Mengutip Pasal 10 UU No.24 Tahun 2011 Bayu menghitung ada 7 tugas BPJS antara lain memungut dan mengumpulkan iuran dari peserta dan pemberi kerja; menerima bantuan iuran dari pemerintah; dan mengelola DJS untuk kepentingan peserta. Dari 7 tugas itu, Bayu menegaskan tidak ada satu ketentuan yang memerintahkan BPJS membayar selisih iuran peserta agar tidak naik dengan menggunakan surplus DJS.

 

Bayu mengingatkan Pasal 43 ayat (2) merinci penggunaan aset DJS yakni pembayaran manfaat atau pembiayaan layanan jaminan sosial; dana operasional penyelenggaraan program Jaminan Sosial; dan investasi dalam instrumen investasi sesuai peraturan perundang-undangan. Jika DJS mengalami surplus, mengacu PP No.87 Tahun 2013 tentang Pengelolaan Aset Jaminan Sosial Kesehatan, Bayu mengatakan surplus itu digunakan untuk menambah aset bersih DJS.

 

“Pengalihan surplus untuk membayar selisih iuran kelas 3 PBPU/BP tidak memiliki landasan hukum.

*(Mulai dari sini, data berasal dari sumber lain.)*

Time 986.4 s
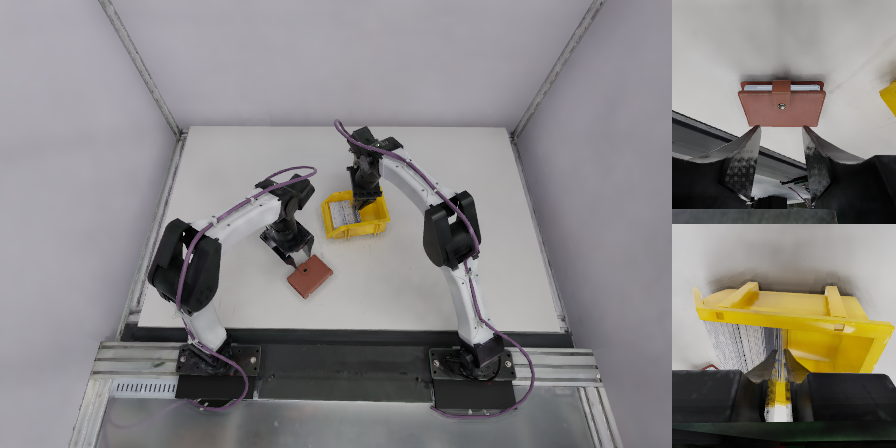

Jika ini dilakukan maka BPJS Kesehatan melanggar UU No.40 Tahun 2004, UU NO.24 Tahun 2011, dan PP No.87 Tahun 2013,” tegasnya.

 

Jika direksi BPJS Kesehatan menjalankan rekomendasi Komisi IX DPR dengan mengalihkan surplus DJS untuk membayar selisih agar iuran kelas 3 PBPU/BP tidak naik, Bayu berpendapat direksi BPJS Kesehatan dapat terancam sanksi administratif. Pasal 38 UU No.24 Tahun 2011 menyebut direksi bertanggung jawab secara tanggung renteng atas kerugian finansial yang ditimbulkan atas kesalahan pengelolaan DJS.

 

“Penyalahgunaan DJS ini juga diancam pidana penjara paling lama 8 tahun dan denda paling banyak Rp1 miliar.”